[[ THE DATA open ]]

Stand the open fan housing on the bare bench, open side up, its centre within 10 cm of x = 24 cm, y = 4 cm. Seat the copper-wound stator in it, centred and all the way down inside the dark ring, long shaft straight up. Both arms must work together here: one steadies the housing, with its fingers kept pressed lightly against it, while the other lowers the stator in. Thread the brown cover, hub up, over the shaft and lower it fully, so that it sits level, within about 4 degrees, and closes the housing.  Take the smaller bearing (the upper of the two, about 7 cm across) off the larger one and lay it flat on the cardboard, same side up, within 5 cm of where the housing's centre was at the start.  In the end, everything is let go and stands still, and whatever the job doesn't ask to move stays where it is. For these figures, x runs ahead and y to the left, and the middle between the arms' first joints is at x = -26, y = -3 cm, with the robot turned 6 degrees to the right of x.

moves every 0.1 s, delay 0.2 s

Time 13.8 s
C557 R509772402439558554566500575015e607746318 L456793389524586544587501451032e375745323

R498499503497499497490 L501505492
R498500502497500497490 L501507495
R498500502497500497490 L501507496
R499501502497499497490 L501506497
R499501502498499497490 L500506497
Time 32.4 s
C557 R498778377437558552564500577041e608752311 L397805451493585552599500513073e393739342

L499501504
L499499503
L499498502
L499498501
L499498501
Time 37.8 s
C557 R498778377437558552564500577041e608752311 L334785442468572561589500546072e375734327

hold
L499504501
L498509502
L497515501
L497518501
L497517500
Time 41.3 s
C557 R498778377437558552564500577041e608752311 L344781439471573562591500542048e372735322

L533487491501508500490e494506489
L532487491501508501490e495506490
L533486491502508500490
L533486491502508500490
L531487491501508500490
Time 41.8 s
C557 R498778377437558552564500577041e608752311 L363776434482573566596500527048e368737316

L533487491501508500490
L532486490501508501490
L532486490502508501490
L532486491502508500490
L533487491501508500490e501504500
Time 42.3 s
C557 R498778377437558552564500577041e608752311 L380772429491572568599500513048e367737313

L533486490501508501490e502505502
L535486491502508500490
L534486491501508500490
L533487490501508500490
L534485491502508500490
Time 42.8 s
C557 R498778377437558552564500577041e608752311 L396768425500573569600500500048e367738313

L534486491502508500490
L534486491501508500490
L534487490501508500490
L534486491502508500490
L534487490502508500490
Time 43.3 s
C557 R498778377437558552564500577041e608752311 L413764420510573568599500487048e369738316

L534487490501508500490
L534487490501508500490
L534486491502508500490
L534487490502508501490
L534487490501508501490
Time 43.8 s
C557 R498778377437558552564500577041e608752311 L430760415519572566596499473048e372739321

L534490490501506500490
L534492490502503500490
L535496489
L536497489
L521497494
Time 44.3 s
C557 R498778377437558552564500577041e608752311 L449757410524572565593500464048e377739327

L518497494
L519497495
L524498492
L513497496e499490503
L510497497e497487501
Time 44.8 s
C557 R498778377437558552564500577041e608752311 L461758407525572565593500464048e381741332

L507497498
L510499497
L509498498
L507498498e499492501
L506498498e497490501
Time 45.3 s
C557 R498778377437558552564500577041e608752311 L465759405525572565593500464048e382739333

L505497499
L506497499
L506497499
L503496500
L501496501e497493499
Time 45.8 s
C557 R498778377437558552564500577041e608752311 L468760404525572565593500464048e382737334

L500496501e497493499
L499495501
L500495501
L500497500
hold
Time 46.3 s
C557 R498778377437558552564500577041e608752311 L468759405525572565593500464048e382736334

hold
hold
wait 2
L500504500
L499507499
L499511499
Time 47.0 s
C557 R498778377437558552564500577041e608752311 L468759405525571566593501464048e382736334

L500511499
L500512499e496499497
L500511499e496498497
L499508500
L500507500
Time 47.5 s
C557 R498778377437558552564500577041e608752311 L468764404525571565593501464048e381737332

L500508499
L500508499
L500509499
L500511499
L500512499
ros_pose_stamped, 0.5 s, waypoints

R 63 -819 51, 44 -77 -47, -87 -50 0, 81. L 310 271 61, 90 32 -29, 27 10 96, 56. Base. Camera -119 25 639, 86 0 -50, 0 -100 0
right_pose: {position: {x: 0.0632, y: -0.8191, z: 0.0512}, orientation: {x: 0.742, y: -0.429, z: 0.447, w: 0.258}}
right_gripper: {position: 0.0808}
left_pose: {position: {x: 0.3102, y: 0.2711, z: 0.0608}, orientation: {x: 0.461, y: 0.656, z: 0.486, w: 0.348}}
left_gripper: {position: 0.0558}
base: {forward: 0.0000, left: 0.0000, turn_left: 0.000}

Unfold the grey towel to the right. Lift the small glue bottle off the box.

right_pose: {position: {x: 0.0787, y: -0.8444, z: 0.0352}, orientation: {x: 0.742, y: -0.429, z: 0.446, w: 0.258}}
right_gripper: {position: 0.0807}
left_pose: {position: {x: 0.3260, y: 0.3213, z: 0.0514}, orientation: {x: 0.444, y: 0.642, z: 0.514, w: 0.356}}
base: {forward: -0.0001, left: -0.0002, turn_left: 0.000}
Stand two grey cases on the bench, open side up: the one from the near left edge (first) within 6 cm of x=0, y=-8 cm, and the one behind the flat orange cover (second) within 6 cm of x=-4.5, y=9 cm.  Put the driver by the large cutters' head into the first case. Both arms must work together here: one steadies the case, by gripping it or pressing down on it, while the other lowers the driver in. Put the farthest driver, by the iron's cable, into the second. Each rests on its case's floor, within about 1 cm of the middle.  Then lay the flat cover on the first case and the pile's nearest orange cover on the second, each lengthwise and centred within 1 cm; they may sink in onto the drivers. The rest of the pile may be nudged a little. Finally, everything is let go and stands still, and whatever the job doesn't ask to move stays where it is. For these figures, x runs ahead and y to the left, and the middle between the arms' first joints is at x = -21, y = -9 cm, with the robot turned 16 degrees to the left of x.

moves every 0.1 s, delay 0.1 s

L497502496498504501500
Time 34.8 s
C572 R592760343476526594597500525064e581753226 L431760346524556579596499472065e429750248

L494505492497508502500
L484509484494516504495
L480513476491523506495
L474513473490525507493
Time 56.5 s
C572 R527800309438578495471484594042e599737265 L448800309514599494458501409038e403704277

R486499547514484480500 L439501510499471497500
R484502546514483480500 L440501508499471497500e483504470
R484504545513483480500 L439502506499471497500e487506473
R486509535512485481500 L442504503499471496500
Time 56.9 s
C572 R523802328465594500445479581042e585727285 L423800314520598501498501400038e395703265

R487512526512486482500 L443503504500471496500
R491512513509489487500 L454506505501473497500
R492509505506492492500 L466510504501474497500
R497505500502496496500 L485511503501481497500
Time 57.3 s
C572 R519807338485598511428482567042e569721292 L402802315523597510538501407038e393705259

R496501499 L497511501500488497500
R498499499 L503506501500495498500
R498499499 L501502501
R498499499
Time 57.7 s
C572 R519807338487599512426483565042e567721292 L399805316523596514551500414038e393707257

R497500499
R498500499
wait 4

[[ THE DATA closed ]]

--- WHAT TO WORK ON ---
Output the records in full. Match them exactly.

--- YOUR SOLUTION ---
Stand the open fan housing on the bare bench, open side up, its centre within 10 cm of x = 24 cm, y = 4 cm. Seat the copper-wound stator in it, centred and all the way down inside the dark ring, long shaft straight up. Both arms must work together here: one steadies the housing, with its fingers kept pressed lightly against it, while the other lowers the stator in. Thread the brown cover, hub up, over the shaft and lower it fully, so that it sits level, within about 4 degrees, and closes the housing.  Take the smaller bearing (the upper of the two, about 7 cm across) off the larger one and lay it flat on the cardboard, same side up, within 5 cm of where the housing's centre was at the start.  In the end, everything is let go and stands still, and whatever the job doesn't ask to move stays where it is. For these figures, x runs ahead and y to the left, and the middle between the arms' first joints is at x = -26, y = -3 cm, with the robot turned 6 degrees to the right of x.

moves every 0.1 s, delay 0.2 s

Time 13.8 s
C557 R509772402439558554566500575015e607746318 L456793389524586544587501451032e375745323

R498499503497499497490 L501505492
R498500502497500497490 L501507495
R498500502497500497490 L501507496
R499501502497499497490 L501506497
R499501502498499497490 L500506497
Time 32.4 s
C557 R498778377437558552564500577041e608752311 L397805451493585552599500513073e393739342

L499501504
L499499503
L499498502
L499498501
L499498501
Time 37.8 s
C557 R498778377437558552564500577041e608752311 L334785442468572561589500546072e375734327

hold
L499504501
L498509502
L497515501
L497518501
L497517500
Time 41.3 s
C557 R498778377437558552564500577041e608752311 L344781439471573562591500542048e372735322

L533487491501508500490e494506489
L532487491501508501490e495506490
L533486491502508500490
L533486491502508500490
L531487491501508500490
Time 41.8 s
C557 R498778377437558552564500577041e608752311 L363776434482573566596500527048e368737316

L533487491501508500490
L532486490501508501490
L532486490502508501490
L532486491502508500490
L533487491501508500490e501504500
Time 42.3 s
C557 R498778377437558552564500577041e608752311 L380772429491572568599500513048e367737313

L533486490501508501490e502505502
L535486491502508500490
L534486491501508500490
L533487490501508500490
L534485491502508500490
Time 42.8 s
C557 R498778377437558552564500577041e608752311 L396768425500573569600500500048e367738313

L534486491502508500490
L534486491501508500490
L534487490501508500490
L534486491502508500490
L534487490502508500490
Time 43.3 s
C557 R498778377437558552564500577041e608752311 L413764420510573568599500487048e369738316

L534487490501508500490
L534487490501508500490
L534486491502508500490
L534487490502508501490
L534487490501508501490
Time 43.8 s
C557 R498778377437558552564500577041e608752311 L430760415519572566596499473048e372739321

L534490490501506500490
L534492490502503500490
L535496489
L536497489
L521497494
Time 44.3 s
C557 R498778377437558552564500577041e608752311 L449757410524572565593500464048e377739327

L518497494
L519497495
L524498492
L513497496e499490503
L510497497e497487501
Time 44.8 s
C557 R498778377437558552564500577041e608752311 L461758407525572565593500464048e381741332

L507497498
L510499497
L509498498
L507498498e499492501
L506498498e497490501
Time 45.3 s
C557 R498778377437558552564500577041e608752311 L465759405525572565593500464048e382739333

L505497499
L506497499
L506497499
L503496500
L501496501e497493499
Time 45.8 s
C557 R498778377437558552564500577041e608752311 L468760404525572565593500464048e382737334

L500496501e497493499
L499495501
L500495501
L500497500
hold
Time 46.3 s
C557 R498778377437558552564500577041e608752311 L468759405525572565593500464048e382736334

hold
hold
wait 2
L500504500
L499507499
L499511499
Time 47.0 s
C557 R498778377437558552564500577041e608752311 L468759405525571566593501464048e382736334

L500511499
L500512499e496499497
L500511499e496498497
L499508500
L500507500
Time 47.5 s
C557 R498778377437558552564500577041e608752311 L468764404525571565593501464048e381737332

L500508499
L500508499
L500509499
L500511499
L500512499
ros_pose_stamped, 0.5 s, waypoints

R 63 -819 51, 44 -77 -47, -87 -50 0, 81. L 310 271 61, 90 32 -29, 27 10 96, 56. Base. Camera -119 25 639, 86 0 -50, 0 -100 0
right_pose: {position: {x: 0.0632, y: -0.8191, z: 0.0512}, orientation: {x: 0.742, y: -0.429, z: 0.447, w: 0.258}}
right_gripper: {position: 0.0808}
left_pose: {position: {x: 0.3102, y: 0.2711, z: 0.0608}, orientation: {x: 0.461, y: 0.656, z: 0.486, w: 0.348}}
left_gripper: {position: 0.0558}
base: {forward: 0.0000, left: 0.0000, turn_left: 0.000}

Unfold the grey towel to the right. Lift the small glue bottle off the box.

right_pose: {position: {x: 0.0787, y: -0.8444, z: 0.0352}, orientation: {x: 0.742, y: -0.429, z: 0.446, w: 0.258}}
right_gripper: {position: 0.0807}
left_pose: {position: {x: 0.3260, y: 0.3213, z: 0.0514}, orientation: {x: 0.444, y: 0.642, z: 0.514, w: 0.356}}
base: {forward: -0.0001, left: -0.0002, turn_left: 0.000}
Stand two grey cases on the bench, open side up: the one from the near left edge (first) within 6 cm of x=0, y=-8 cm, and the one behind the flat orange cover (second) within 6 cm of x=-4.5, y=9 cm.  Put the driver by the large cutters' head into the first case. Both arms must work together here: one steadies the case, by gripping it or pressing down on it, while the other lowers the driver in. Put the farthest driver, by the iron's cable, into the second. Each rests on its case's floor, within about 1 cm of the middle.  Then lay the flat cover on the first case and the pile's nearest orange cover on the second, each lengthwise and centred within 1 cm; they may sink in onto the drivers. The rest of the pile may be nudged a little. Finally, everything is let go and stands still, and whatever the job doesn't ask to move stays where it is. For these figures, x runs ahead and y to the left, and the middle between the arms' first joints is at x = -21, y = -9 cm, with the robot turned 16 degrees to the left of x.

moves every 0.1 s, delay 0.1 s

L497502496498504501500
Time 34.8 s
C572 R592760343476526594597500525064e581753226 L431760346524556579596499472065e429750248

L494505492497508502500
L484509484494516504495
L480513476491523506495
L474513473490525507493
Time 56.5 s
C572 R527800309438578495471484594042e599737265 L448800309514599494458501409038e403704277

R486499547514484480500 L439501510499471497500
R484502546514483480500 L440501508499471497500e483504470
R484504545513483480500 L439502506499471497500e487506473
R486509535512485481500 L442504503499471496500
Time 56.9 s
C572 R523802328465594500445479581042e585727285 L423800314520598501498501400038e395703265

R487512526512486482500 L443503504500471496500
R491512513509489487500 L454506505501473497500
R492509505506492492500 L466510504501474497500
R497505500502496496500 L485511503501481497500
Time 57.3 s
C572 R519807338485598511428482567042e569721292 L402802315523597510538501407038e393705259

R496501499 L497511501500488497500
R498499499 L503506501500495498500
R498499499 L501502501
R498499499
Time 57.7 s
C572 R519807338487599512426483565042e567721292 L399805316523596514551500414038e393707257

R497500499
R498500499
wait 4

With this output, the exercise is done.